The Economic and Financial Crimes Commission (EFCC) will begin investigation into the activities of some of the governors whose tenure expire on May 29, it was learnt yesterday.
The anti-graft body, which has written to some of them, is also beaming the searchlight on the commissioners who served in their administrations.
Zamfara State Governor Bello Matawalle, who confirmed the receipt of the agency’s letter, objected to what he described as “the consistent castigatiom of governors by the anti-graft agency”.
He frowned at a statement credited to EFCC Chairman, Abdulrasheed Bawa, that he has sent invitations to outgoing governors and commissioners in a bid to begin investigation into alleged corruption and abuse of office perpetrated by them while in office.
Matawalle said in a statement in Abuja that while political office holders should account for their actions in office, EFCC should exercise its power to investigate targeted public officials judiciously.
He also queried the basis for restricting the investigation to governors, wondering why EFCC has not extended the same probe to public servants at the federal level.
However, officials of the agency could not confirmed the planned probe, merely saying that if there were letters by the anti-graft body, it could not have been “blanket invitations”.
Matawalle, who said that the investigation should be wholistic and not selective, maintained that “the recent invitations and pronouncement by the EFCC chair is imbalance, incomplete, hypocritical and unnecessarily skewed.”
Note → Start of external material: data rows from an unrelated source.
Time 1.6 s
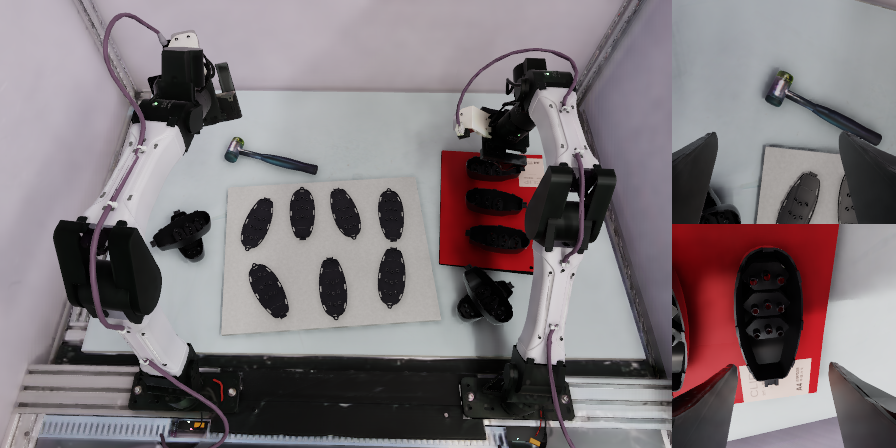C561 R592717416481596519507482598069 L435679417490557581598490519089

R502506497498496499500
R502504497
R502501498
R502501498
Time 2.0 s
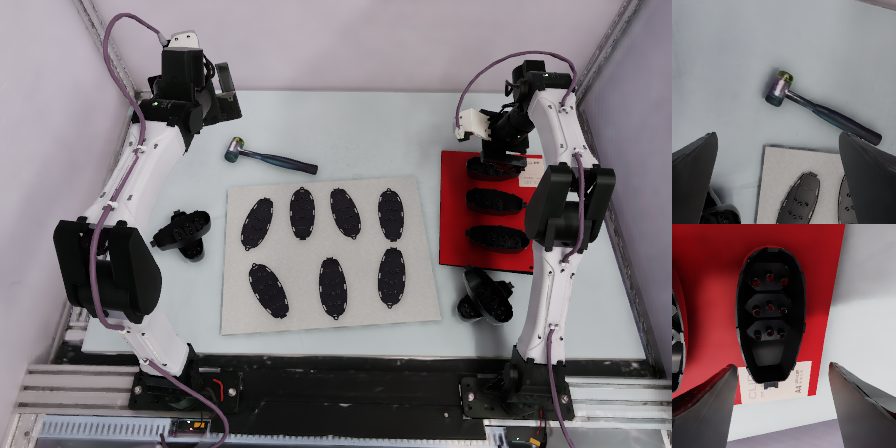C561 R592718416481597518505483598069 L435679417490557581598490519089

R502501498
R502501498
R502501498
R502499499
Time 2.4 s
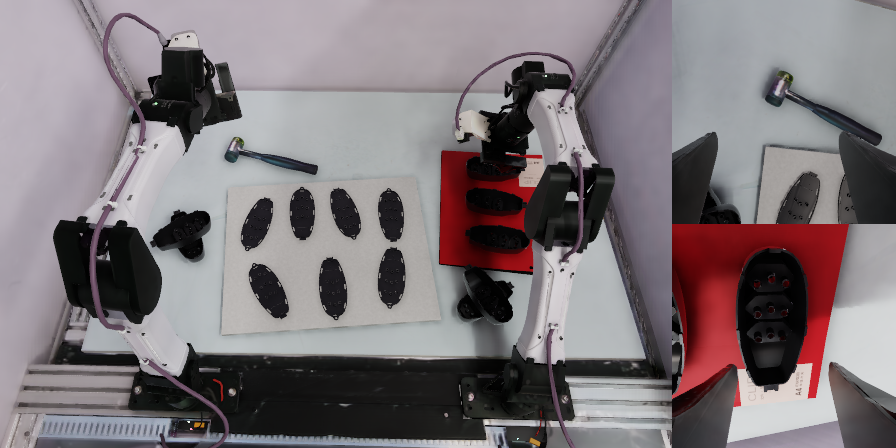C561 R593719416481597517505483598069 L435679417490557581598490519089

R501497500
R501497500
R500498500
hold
In his reckoning, Bawa’s approach is counterproductive to the anti-corruption crusade.
Rejecting the selective probe, the governor said “in a bid to help the obvious knowledge-gap and inertia exhibited by the EFCC Chair, the probe should be all-embracing and cover all officers.”
He added: “I demand that the EFCC chair extend similar invitations to officers of the Presidency and members of the Federal Executive Council, which is the highest tier of government in the country.”
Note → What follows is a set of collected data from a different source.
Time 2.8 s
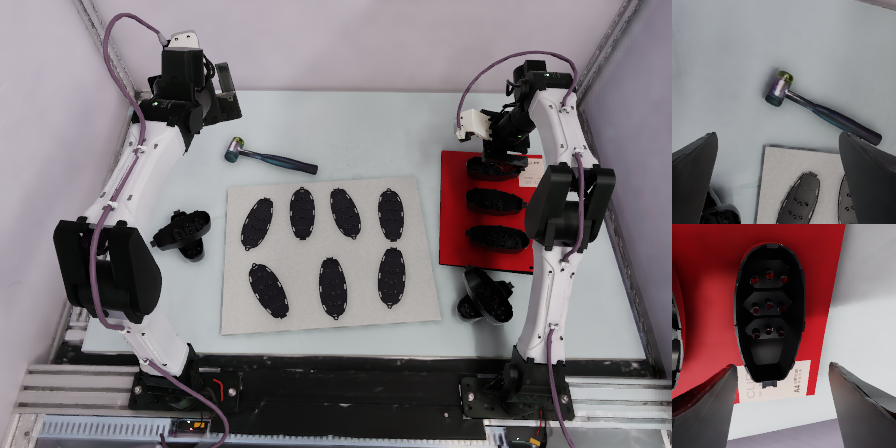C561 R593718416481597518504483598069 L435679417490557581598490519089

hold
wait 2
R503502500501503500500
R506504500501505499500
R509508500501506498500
But the federal government said the governor was merely expressing an opinion
“The governor has the right to make suggestions. That is his own opinion,” the government said through the Minister of Information and Culture, Lai Mohammed.
Matawalle also said that before any probe by the EFCC can be meaningful, the EFCC Chairman should step aside.
He said: “To engender a broad based investigation and an enlargement of the fight against corruption, I will also demand that Abdulrasheed Bawa excuse himself and surrender himself for investigation.
“Importantly, he needs to come clean with Nigerians on the way and manner he has prosecuted the anti-corruption fight.
“He needs to explain among others how seized assets by the EFCC are being sold without adherence to due process.
“He should explain, for instance, how he has assumed the role of the plaintiff, prosecutor and jury and how he has executed his brand of plea bargaining with suspected criminals and saboteurs of the Nigerian economy and agenda who instead of being put on trial, are walking freely all over Nigeria.”
Matawalle added: “It is when the EFCC Chair does this and becomes open, non-selective and all-embracing with his invitation, that will we take him seriously.
“It is only then will serious-minded officers who have served the people selflessly and meritoriously, and are not opposed to an examination of their books, and indeed Nigerians generally take him seriously.
“Without this, it is just a case of another person in government who has some explaining to do himself over allegations of corruption, high-handedness and abuse of office now asking others to account, by so doing, merely giving Nigerians a comic relief from the present challenging times they are experiencing.”